Den Höhepunkt dessen, was da hinter den Kulissen stattgefunden hat, hat „Spiegelonline“ wenige Tage vor dem Wahlgang am 27. September berichtet, dass nämlich die Energieversorger ganz offensichtlich eine Agentur beauftragt haben, massiv in den Bundestagswahlkampf indirekt

und direkt einzugreifen – durch massive Unterstützung von CDU, CSU und FDP sowie auch durch den Versuch, in die SPD einen Spalt zu treiben.

(Beifall bei der SPD und bei Abgeordneten des BÜNDNISSES 90/DIE GRÜNEN)

Meine sehr verehrten Damen und Herren, liebe Kolleginnen und Kollegen, das gibt einen Hinweis darauf, dass die Argumente der Energieversorger offensichtlich sehr schmalbrüstig sind, wenn mit solchen Methoden, die mich an andere Zeiten erinnern,versucht wird,öffentliche Meinungsbildung zu manipulieren. Dass die beiden Blöcke zu den ältesten in Deutschland gehören und ihre Betonhüllen dünner sind als die neuerer Atomkraftwerke,dass eine externe Notstandswarte fehlt, die bei Unglücken eine Steuerung von außen ermöglicht, dass die Konzeption völlig veraltet ist, spielte alles keine Rolle. Es ging und geht einzig um den Profit der Energieversorger, die Atomkraftwerke betreiben. Biblis A und B sind für RWE Beton gewordene Gelddruckmaschinen.

(Beifall bei der SPD sowie bei Abgeordneten des BÜNDNISSES 90/DIE GRÜNEN und der LIN- KEN – Zuruf des Abg.Volker Hoff (CDU))

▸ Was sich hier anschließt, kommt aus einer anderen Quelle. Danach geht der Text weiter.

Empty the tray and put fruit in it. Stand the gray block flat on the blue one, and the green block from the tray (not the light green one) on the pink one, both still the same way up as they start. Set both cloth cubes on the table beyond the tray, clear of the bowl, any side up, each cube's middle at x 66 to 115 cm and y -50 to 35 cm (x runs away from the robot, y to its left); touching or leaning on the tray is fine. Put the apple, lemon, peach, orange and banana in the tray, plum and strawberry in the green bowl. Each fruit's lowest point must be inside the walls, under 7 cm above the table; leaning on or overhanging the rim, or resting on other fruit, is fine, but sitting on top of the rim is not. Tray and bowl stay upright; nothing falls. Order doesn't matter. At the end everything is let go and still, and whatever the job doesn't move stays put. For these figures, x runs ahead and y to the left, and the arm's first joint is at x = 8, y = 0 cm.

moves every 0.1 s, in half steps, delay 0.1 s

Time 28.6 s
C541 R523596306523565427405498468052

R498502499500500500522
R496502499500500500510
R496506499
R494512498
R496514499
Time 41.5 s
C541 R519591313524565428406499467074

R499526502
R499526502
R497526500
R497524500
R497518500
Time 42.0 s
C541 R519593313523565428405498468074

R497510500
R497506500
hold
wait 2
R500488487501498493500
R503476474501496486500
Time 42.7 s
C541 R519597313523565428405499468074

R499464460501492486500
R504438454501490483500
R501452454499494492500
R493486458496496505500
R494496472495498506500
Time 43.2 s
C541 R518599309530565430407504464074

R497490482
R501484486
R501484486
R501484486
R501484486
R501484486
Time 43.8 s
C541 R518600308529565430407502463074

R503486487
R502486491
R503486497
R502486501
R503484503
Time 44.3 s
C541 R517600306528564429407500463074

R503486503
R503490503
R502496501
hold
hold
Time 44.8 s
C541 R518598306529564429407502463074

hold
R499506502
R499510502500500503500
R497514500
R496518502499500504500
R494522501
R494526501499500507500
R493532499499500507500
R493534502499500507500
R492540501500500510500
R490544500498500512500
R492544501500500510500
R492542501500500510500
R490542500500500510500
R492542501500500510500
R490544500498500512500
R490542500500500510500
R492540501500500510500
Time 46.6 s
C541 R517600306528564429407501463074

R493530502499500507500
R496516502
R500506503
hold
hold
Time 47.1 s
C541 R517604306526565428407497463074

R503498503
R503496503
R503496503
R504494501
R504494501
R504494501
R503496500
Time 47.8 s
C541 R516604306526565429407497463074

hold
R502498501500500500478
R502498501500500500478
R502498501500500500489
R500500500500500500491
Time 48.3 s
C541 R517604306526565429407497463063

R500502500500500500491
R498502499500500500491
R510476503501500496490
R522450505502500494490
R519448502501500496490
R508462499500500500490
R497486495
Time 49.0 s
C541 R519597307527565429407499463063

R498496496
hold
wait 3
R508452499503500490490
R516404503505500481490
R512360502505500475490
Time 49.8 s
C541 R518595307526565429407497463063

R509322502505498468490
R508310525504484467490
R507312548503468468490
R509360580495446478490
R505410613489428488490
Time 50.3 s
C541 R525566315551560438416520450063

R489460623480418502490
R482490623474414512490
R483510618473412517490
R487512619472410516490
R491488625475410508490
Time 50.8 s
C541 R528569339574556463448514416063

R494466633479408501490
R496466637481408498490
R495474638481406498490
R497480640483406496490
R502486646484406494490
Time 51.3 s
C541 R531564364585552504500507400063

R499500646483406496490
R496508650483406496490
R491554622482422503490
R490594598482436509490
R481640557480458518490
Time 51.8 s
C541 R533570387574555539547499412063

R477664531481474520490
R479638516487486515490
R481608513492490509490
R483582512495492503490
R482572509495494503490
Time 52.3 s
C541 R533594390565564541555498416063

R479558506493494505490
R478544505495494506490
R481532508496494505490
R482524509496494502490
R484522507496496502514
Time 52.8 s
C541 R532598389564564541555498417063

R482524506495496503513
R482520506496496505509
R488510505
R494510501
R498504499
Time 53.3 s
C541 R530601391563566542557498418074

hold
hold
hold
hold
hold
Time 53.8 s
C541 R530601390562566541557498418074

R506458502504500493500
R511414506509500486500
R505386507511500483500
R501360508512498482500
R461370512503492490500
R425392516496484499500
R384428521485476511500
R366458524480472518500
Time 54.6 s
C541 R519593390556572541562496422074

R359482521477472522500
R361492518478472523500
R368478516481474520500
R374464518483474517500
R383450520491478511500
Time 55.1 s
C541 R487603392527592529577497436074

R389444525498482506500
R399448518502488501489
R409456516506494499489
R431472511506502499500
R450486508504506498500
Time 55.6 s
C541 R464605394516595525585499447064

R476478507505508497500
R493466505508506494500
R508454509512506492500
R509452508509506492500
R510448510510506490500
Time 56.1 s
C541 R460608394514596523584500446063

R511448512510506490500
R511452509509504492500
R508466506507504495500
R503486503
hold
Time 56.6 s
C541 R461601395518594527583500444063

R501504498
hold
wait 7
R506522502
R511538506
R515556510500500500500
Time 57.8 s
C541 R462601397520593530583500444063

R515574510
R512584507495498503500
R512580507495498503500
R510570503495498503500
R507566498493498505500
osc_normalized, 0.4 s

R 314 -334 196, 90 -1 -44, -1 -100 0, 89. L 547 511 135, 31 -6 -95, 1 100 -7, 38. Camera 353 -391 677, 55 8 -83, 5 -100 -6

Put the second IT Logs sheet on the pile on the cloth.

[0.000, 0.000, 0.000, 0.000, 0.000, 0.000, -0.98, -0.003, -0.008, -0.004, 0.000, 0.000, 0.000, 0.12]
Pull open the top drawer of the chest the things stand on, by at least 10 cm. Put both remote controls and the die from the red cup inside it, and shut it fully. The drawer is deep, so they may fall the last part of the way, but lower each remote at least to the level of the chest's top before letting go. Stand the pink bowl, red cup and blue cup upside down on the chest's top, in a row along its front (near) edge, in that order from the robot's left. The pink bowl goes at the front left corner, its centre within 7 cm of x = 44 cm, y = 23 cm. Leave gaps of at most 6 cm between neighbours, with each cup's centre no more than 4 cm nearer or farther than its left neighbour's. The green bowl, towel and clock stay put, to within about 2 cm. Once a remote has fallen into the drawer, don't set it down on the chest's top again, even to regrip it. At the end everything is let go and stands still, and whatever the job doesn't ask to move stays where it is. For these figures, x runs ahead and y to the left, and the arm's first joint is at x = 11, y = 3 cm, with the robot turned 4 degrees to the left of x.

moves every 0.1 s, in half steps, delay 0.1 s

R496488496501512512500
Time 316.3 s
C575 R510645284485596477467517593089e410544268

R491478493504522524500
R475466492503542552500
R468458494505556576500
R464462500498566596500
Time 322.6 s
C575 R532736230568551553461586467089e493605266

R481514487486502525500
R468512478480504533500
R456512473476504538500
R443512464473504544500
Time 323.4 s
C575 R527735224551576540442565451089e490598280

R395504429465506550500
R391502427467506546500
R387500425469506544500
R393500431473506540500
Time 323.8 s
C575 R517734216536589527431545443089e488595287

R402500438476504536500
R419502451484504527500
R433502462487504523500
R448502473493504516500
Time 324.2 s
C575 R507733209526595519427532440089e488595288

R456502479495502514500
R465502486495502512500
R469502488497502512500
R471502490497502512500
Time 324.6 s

Nicht ohne Grund knallten am Abend des 27. September in den Vorstandsetagen der großen Stromerzeuger wahrscheinlich die Champagnerkorken.

(Volker Hoff (CDU): Weil es verlässliche Politik gibt! – Weitere Zurufe von der CDU)

Dort verspricht man sich nun den Erfolg, für den man sieben Jahre lang hart gearbeitet hat. – Herr Hoff, wie man öffentliche Meinung manipuliert, verstehen Sie am besten in diesem Hause.

(Beifall bei der SPD und dem BÜNDNIS 90/DIE GRÜNEN sowie bei Abgeordneten der LINKEN – Zuruf des Abg.Volker Hoff (CDU))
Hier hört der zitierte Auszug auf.